File metadata and controls

1131 lines (990 loc) · 23.8 KB

Data Metrics

Individual Wikibase Instances:

Manually Added Attributes:

  • Title
  • Organization
  • Location
    • Country
    • Region
  • URLs:
    • Base URL
    • Action API URL
    • Index API URL
    • SPARQL Endpoint URL (machine endpoint)
    • SPARQL UI URL (human-usable UI)
    • Special:Version URL

Example:

Query:

query MyQuery {
  wikibase(wikibaseId: 10) {
    id
    title
    organization
    location {
      country
      region
    }
    urls {
      baseUrl
      actionApi
      indexApi
      sparqlEndpointUrl
      sparqlUrl
      specialVersionUrl
    }
  }
}

Results:

{
  "data": {
    "wikibase": {
      "id": "10",
      "title": "ELTEdata",
      "organization": "Digital Humanities Department of ELTE BTK (Eötvös Loránd University Faculty of Humanities)",
      "location": {
        "country": "Hungary",
        "region": "Europe"
      },
      "urls": {
        "baseUrl": "https://eltedata.elte-dh.hu",
        "actionApi": "https://eltedata.elte-dh.hu/w/api.php",
        "indexApi": "https://eltedata.elte-dh.hu/w/index.php",
        "sparqlEndpointUrl": "https://query.elte-dh.hu/proxy/wdqs/bigdata/namespace/wdq/sparql",
        "sparqlUrl": "https://query.elte-dh.hu/",
        "specialVersionUrl": "https://eltedata.elte-dh.hu/wiki/Special:Version"
      }
    }
  }
}

Observations:

All observations return observationDate, the date the observation was attempted, and returnedData, a boolean to signify if the observation attempt was successful. All data fields are null if returnedData is false.

For each type of observation, the most recent successful observation -- maximum observationDate where returnedData == True -- is returned as mostRecent, and all observations, successful or not, are returned in a collection labelled allObservations. mostRecent will be null if there are no successful observations.

The relationship between mostRecent and allObservations is demonstrated below in Connectivity Observations, but omitted elsewhere for brevity.

Connectivity Observations:

Please see connectivity_notes for further details.
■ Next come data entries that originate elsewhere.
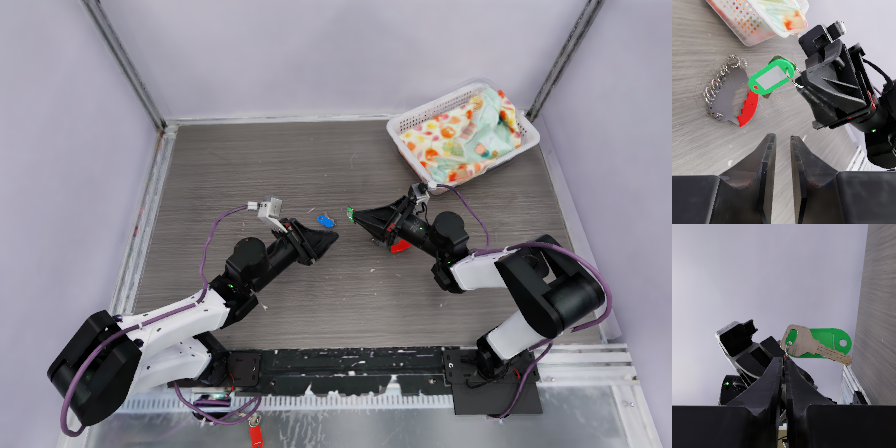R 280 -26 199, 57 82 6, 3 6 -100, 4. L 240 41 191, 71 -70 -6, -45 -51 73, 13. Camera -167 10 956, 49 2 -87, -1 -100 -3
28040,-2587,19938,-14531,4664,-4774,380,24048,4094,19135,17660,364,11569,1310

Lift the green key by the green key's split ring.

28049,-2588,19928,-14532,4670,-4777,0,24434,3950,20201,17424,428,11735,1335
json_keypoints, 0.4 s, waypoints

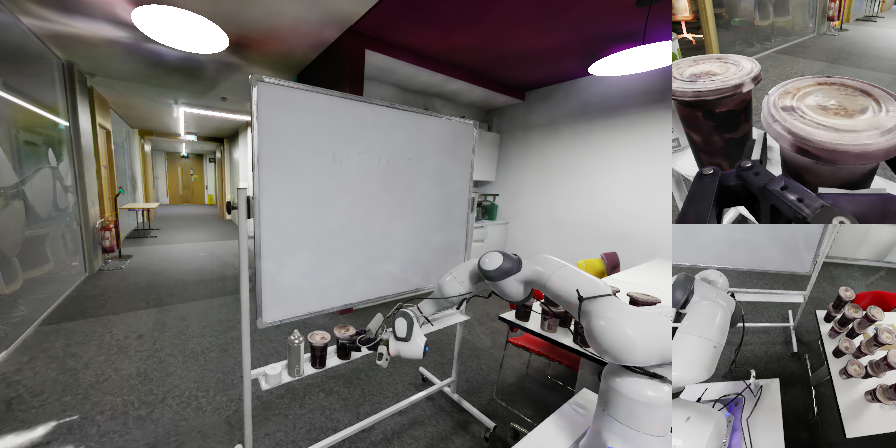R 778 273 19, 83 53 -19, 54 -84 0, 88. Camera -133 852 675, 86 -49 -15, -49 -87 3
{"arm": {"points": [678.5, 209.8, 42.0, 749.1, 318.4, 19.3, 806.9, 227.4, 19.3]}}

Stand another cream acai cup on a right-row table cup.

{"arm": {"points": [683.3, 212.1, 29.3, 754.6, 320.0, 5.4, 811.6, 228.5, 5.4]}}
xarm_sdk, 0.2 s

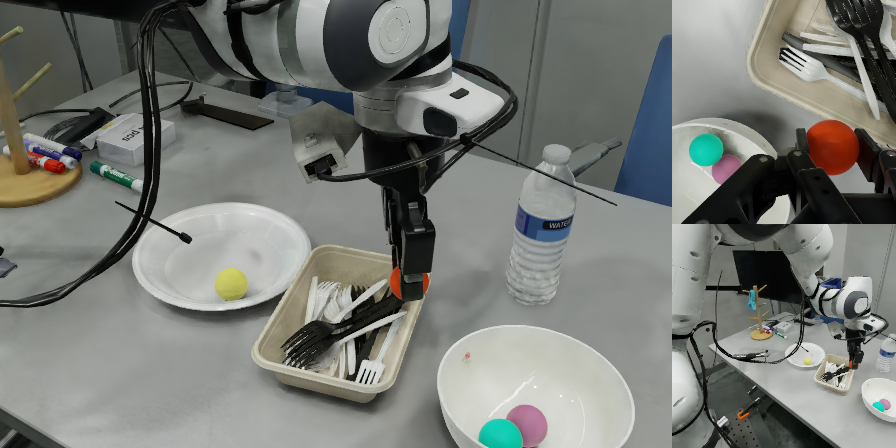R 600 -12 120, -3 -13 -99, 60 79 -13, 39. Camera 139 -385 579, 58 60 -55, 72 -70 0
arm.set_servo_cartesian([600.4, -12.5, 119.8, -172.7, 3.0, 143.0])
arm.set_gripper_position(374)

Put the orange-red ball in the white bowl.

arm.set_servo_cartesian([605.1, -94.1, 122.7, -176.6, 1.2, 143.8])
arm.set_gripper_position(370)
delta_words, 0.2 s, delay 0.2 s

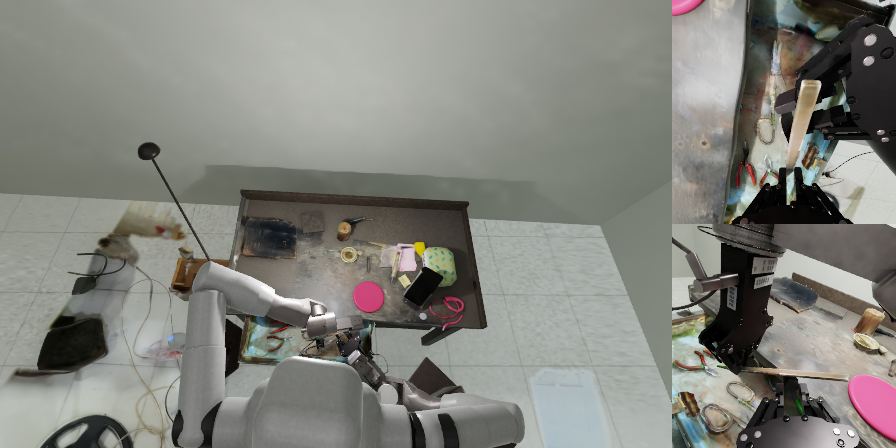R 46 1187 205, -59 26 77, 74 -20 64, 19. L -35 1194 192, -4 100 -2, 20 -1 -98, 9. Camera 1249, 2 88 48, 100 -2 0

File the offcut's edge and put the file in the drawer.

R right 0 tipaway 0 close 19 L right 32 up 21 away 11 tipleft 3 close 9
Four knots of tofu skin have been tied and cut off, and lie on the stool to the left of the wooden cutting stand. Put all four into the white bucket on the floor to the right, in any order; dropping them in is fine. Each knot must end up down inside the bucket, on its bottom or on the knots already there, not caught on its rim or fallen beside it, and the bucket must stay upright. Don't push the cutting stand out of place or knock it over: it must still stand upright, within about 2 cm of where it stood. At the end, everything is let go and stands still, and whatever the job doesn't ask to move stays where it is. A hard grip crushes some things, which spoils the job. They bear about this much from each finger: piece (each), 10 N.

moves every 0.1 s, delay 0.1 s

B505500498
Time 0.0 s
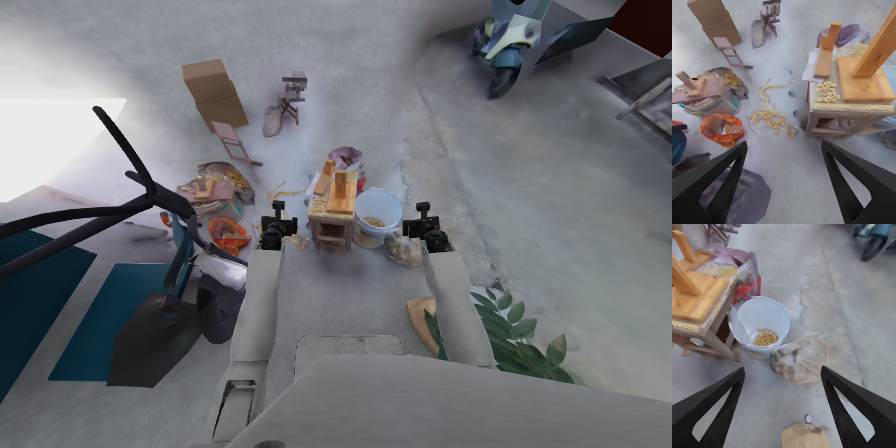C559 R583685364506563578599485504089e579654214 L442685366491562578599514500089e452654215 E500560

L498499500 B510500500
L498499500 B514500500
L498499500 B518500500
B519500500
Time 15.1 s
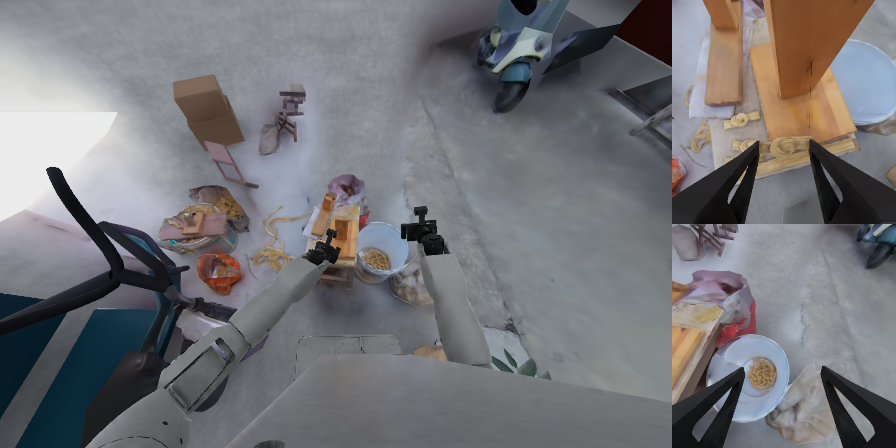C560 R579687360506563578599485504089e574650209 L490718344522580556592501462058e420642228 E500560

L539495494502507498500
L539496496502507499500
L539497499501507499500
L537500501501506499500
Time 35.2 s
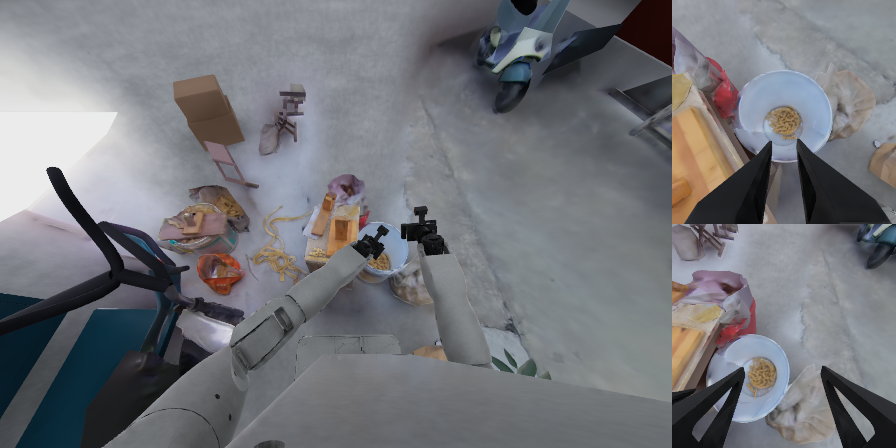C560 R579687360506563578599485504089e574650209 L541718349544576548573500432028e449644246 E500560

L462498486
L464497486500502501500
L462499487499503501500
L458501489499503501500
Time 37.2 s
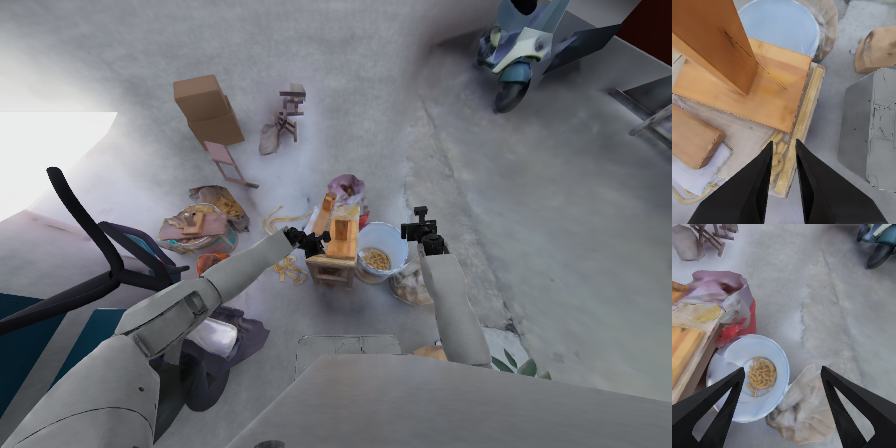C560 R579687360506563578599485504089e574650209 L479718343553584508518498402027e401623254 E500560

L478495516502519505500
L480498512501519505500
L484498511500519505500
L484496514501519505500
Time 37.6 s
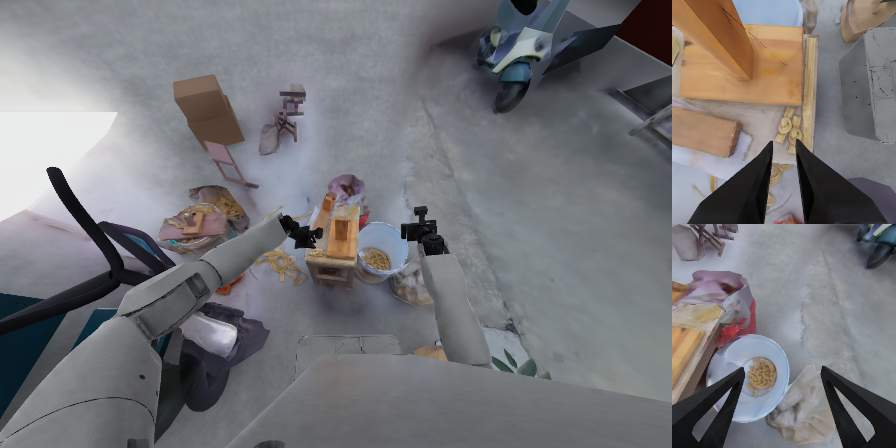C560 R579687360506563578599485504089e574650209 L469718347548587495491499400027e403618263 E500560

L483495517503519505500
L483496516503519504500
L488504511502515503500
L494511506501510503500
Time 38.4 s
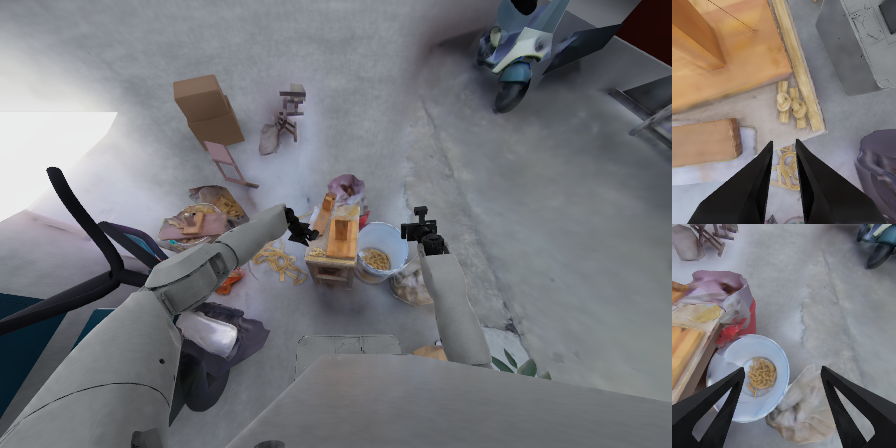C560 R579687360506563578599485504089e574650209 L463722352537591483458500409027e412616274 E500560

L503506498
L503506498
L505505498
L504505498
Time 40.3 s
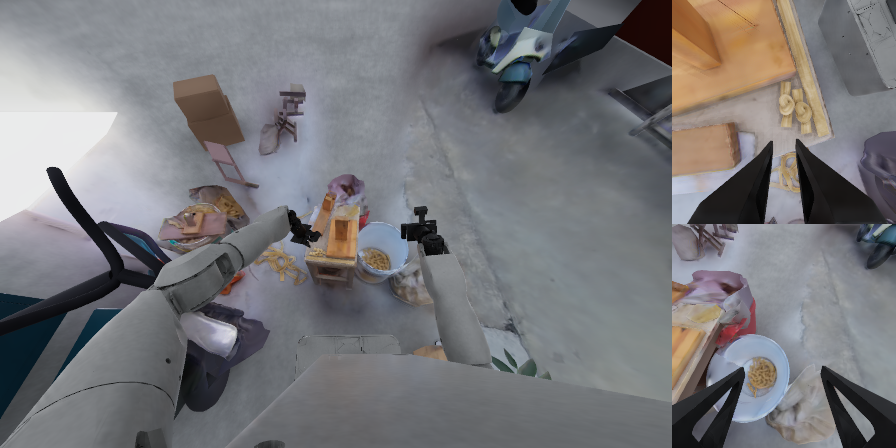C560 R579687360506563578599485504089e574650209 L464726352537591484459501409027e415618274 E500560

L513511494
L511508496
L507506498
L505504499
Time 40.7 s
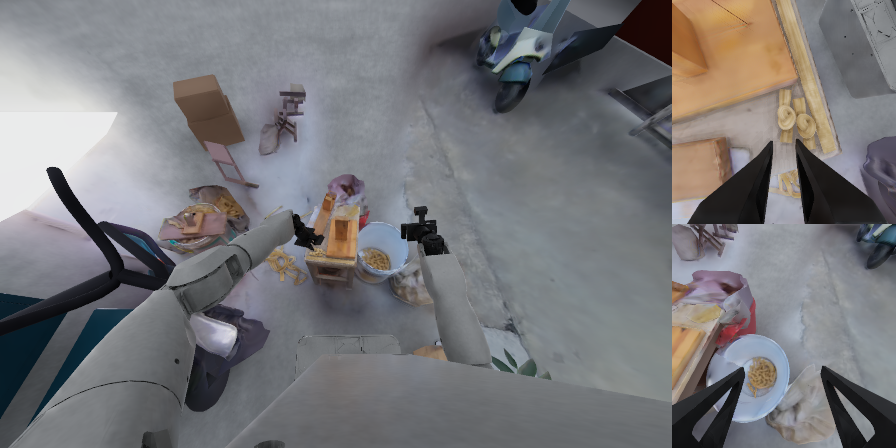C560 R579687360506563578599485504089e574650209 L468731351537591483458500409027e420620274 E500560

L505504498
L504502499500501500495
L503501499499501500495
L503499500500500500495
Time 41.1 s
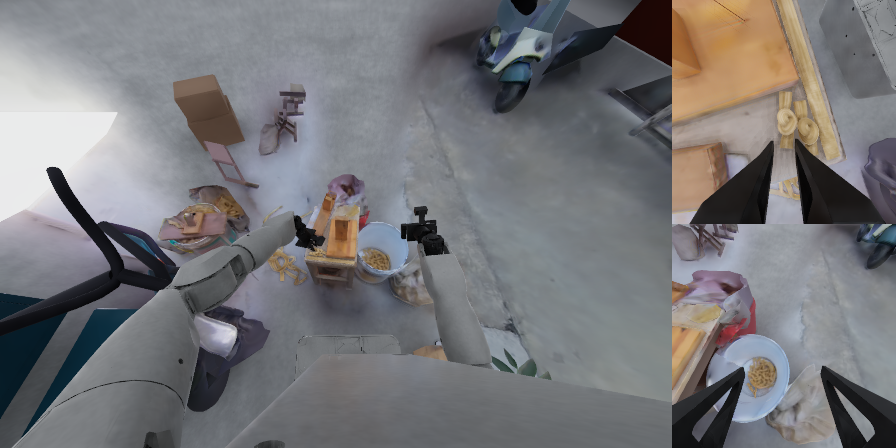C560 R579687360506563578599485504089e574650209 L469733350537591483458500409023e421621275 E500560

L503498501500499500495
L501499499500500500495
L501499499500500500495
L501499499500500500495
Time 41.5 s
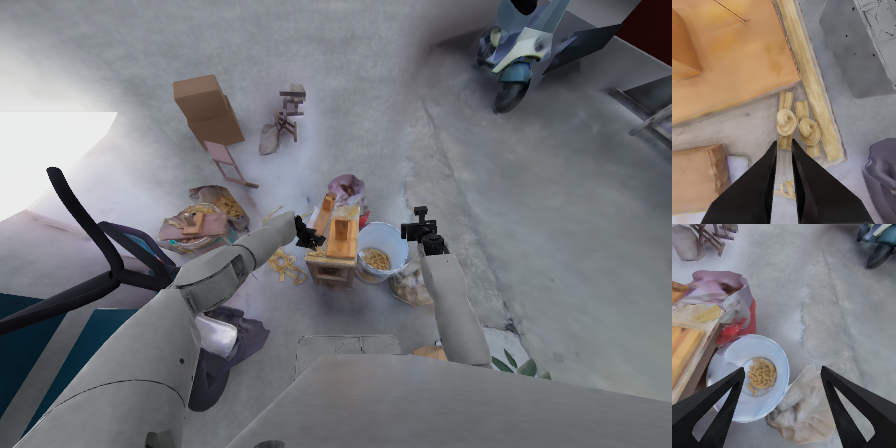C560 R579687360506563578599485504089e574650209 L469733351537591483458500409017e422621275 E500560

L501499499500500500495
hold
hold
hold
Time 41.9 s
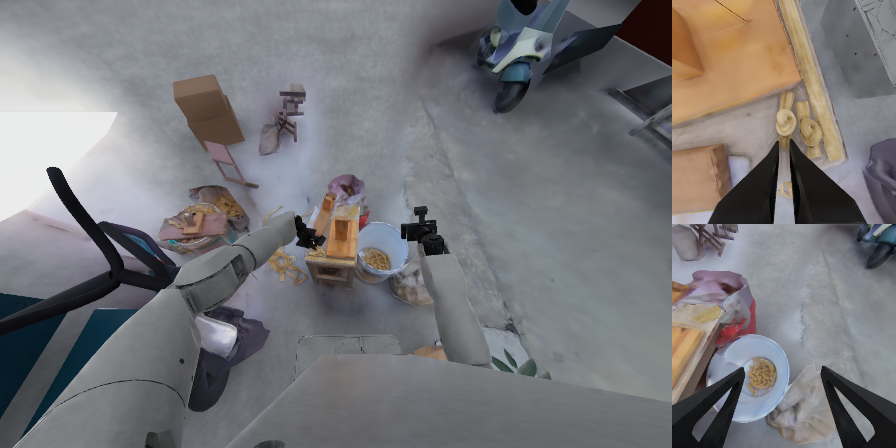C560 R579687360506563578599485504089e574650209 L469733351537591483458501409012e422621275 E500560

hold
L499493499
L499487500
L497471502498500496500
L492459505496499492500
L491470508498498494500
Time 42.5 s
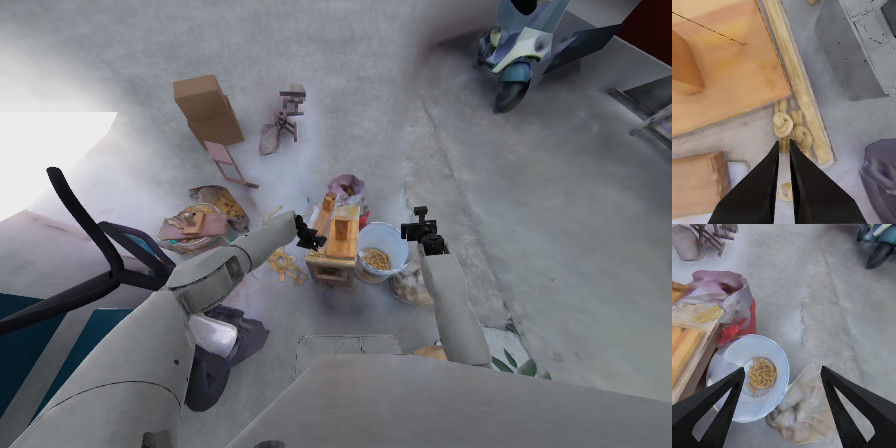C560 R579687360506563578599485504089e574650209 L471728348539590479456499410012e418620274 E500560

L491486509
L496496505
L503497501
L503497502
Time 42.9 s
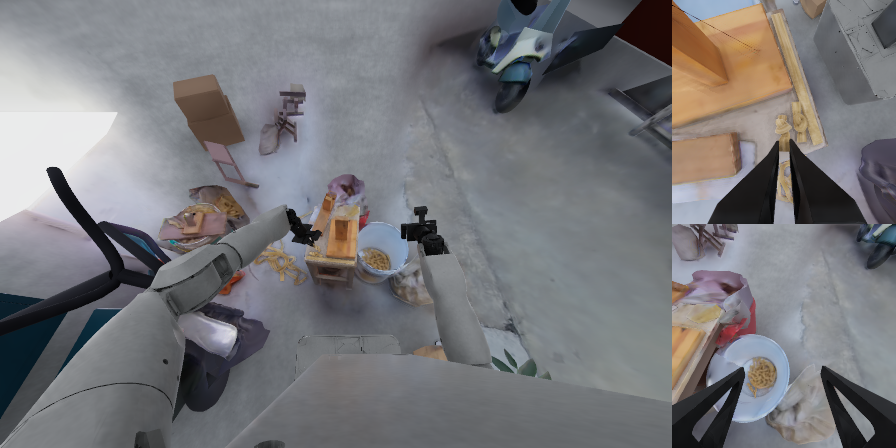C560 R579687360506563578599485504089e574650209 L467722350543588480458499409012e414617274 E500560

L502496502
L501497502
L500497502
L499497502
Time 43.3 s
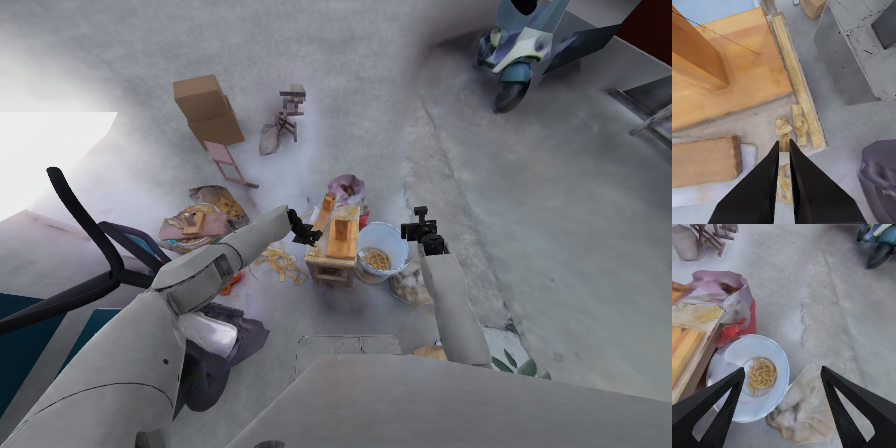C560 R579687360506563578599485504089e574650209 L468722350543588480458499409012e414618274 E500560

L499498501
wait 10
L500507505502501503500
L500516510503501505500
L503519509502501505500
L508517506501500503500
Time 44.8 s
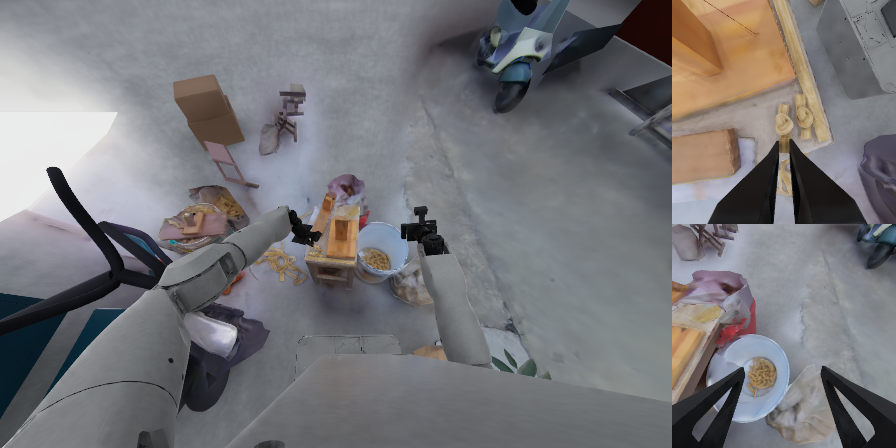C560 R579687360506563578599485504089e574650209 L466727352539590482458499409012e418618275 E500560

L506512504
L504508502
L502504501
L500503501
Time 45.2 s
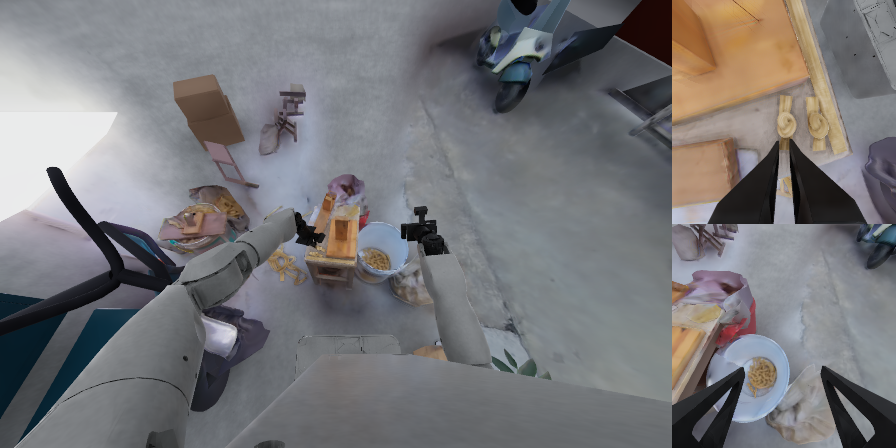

We want to measure the connectivity of the network of Wikidata items in the Wikibase. Using SPARQL, we query the Wikibase for direct links between Wikidata items. We then calculate the following:

  • Returned Links: total number of links returned in our query. NOT UNIQUE.
  • Total Connections: total number of connections between items, direct or indirect*
  • Average Connection Distance: Say a returned link a -> b has length 1. An indirect* connection using two such returned links, a -> b -> c then has length 2. This figure represents the average length of all connections, direct or indirect.
  • Connectivity - In theory, each item could link to every other item in the network. So we take the actual number of connections and divide by the number of possible connections: k / (n * (n - 1)), where k is the number of connections (direct or indirect) and n is the total number of items.
  • Relationship Item Counts: If we retrieve a -> b, a -> c, we say that the item a links to 2 objects, and items b and c link to 0 objects. We then aggregate further and say that 1 item has 2 relationships and 2 items have 0 relationships.
  • Relationship Object Counts: If we retrieve a -> b, a -> c, we say that the object a is linked to by 0 items, the object b is linked to by 1 item, and the object c is linked to by 1 item. We then aggregate further and say that 1 object has 0 relationships and 2 objects have 1 relationship.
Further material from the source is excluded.